- Born: June 16, 1953 Artyom, Russian SFSR, USSR
- Died: May 17, 2004 (aged 50) Makalu
- Occupation: alpinist
- Years active: 1992-2004
- Children: Julia Terzyul
- Honours: Order For Courage 1st, 2nd, and 3rd class

= Vladislav Terzyul =

Ukrainian mountaineer (1953–2004)

Vladyslav "Slava" Oleksandrovych Terzyul (Владислав Олександрович Терзиул; 18 June 1953 in Artyom, Primorsky Krai, Soviet Union – 17 May 2004, Makalu), was a Ukrainian alpinist.

Terzyul was known for his alpine-style ascents, and without using bottled oxygen.

He is said to be one of the few people to have climbed all 14 of the eight-thousanders and the first Ukrainian to do so. This claim is disputed as he reached false summits on both Shishapangma (8027m) and Broad Peak, summiting at Shishapangma Central (8013m) and the Forehead (8028m) respectively.

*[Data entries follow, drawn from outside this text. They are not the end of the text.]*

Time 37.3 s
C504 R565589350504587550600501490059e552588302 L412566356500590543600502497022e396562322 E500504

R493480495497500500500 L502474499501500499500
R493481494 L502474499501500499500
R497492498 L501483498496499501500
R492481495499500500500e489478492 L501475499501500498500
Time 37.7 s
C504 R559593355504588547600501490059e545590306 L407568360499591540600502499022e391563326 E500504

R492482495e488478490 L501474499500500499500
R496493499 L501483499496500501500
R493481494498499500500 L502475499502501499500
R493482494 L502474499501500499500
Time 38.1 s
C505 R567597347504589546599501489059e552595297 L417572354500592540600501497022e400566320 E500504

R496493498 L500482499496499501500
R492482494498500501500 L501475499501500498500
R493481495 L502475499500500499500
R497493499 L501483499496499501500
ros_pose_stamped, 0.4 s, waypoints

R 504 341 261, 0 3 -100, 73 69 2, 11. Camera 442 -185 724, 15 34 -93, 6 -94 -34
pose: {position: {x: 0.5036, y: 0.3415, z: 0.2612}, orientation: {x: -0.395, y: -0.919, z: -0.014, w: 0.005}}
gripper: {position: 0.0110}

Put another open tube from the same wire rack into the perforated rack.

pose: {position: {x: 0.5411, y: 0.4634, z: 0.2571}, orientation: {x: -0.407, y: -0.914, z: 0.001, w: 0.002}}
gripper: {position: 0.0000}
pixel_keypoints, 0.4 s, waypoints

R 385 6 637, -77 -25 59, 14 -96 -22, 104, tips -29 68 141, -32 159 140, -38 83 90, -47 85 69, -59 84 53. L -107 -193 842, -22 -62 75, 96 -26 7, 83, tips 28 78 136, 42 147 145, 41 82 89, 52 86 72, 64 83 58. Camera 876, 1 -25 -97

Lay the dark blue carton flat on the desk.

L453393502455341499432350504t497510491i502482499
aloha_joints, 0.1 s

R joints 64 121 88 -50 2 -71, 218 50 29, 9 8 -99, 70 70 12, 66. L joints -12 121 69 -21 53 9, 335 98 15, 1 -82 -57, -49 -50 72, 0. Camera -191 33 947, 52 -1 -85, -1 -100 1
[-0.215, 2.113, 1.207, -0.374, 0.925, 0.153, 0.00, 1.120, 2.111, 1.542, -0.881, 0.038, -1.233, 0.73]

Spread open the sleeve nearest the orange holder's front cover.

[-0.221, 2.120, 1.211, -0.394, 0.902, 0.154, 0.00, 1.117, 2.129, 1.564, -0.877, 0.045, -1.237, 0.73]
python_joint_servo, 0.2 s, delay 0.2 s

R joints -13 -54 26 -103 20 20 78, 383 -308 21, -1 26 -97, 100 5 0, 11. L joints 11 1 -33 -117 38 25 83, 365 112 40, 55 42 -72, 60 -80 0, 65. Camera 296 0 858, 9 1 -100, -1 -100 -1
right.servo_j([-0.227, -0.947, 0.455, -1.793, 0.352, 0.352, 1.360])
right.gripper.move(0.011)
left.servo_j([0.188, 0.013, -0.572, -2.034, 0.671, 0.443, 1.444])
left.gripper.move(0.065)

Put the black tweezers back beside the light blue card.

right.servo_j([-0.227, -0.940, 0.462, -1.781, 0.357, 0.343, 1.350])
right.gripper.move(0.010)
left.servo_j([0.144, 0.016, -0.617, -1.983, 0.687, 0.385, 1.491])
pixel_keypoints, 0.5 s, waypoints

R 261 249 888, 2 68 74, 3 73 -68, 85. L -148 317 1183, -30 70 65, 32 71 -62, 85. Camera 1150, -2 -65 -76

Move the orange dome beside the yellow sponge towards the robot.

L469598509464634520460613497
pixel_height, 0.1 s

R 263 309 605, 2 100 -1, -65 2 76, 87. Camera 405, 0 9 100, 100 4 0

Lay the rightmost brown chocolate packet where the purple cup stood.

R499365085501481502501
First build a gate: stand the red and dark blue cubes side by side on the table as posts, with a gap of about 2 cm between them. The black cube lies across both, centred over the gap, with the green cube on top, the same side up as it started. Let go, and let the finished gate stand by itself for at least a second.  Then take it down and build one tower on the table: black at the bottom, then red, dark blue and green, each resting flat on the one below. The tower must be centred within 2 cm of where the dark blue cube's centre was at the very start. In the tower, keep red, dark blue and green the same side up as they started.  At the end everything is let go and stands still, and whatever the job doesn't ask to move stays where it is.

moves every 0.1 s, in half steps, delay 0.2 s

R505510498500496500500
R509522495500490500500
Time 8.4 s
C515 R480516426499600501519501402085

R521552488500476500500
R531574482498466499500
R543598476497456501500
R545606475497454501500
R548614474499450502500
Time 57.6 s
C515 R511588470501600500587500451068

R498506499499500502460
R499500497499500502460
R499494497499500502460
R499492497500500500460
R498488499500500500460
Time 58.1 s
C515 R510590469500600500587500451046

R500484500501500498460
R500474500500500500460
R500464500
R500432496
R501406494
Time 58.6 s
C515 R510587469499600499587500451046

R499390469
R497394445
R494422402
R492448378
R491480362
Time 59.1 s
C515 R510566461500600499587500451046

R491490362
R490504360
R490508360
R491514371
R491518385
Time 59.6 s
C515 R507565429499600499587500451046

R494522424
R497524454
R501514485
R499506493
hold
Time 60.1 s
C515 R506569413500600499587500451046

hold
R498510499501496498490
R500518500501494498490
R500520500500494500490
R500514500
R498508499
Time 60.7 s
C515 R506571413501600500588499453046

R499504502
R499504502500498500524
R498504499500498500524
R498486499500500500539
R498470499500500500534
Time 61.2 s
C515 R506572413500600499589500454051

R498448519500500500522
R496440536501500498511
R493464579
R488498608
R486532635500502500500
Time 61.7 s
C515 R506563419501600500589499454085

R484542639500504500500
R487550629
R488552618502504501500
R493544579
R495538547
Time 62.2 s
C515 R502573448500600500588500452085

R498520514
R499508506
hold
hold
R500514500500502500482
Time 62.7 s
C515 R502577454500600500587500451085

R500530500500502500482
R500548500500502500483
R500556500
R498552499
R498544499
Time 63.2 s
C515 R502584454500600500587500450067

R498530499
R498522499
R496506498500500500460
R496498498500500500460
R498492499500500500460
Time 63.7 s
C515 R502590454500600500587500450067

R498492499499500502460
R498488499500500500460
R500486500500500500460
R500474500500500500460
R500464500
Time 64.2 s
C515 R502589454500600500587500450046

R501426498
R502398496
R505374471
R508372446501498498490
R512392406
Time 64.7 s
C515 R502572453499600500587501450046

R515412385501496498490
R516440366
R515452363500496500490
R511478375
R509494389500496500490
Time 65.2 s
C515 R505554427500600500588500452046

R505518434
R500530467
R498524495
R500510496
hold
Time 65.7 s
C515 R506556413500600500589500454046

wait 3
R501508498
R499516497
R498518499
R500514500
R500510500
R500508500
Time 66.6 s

The Italian Messner managed to climb the highest points of the planet. And we, Ukrainians, can't we?! We can do it without the use of oxygen!
— Vladislav Terzyul, https://www.gorgany.com/pro/terzyul/

On May 17, 2004, Terzyul and American Jay Sieger summited Makalu together via the west ridge, said to be one of the hardest routes of ascent up the mountain and one of the least summited. As they began the descent, Sieger died when his head struck rocks at an altitude of about 8,300 meters. Terzyul was lost on descent from the summit. The cause of his death is unknown and his body has not been found.

==Eight-thousanders==
- 1993 – Kanchenjunga, east ridge, International Expedition
- 1994 – K2, Abruzzi route, Ukrainian Expedition/Odessa Alpine Club
- 1995 – Broad Peak Forepeak, west edge and north ridge, International Expedition
- 1996 – Gasherbrum II, classic route, International Expedition
- 1996 – Annapurna, northwest ridge, new route, Polish International Expedition
- 1997 – Nanga Parbat, 1997, Diamir face, Ukrainian Expedition
- 1999 – Everest, classic route from the north, Ukrainian National Expedition
- 2000 – Shishapangma Central, classic route. Ukrainian National Expedition
- 2000 – Cho Oyu, classic route, solo
- 2001 – Manaslu, southeast ridge, new route, Ukrainian National Expedition
- 2002 – Lhotse, Odessa Alpclub expedition
- 2002 – Dhaulagiri
- 2003 – Gasherbrum I
- 2004 – Makalu, west ridge, died during the descent.

== Memorials ==
Terzyul's accomplishments have had particular resonance in Ukraine.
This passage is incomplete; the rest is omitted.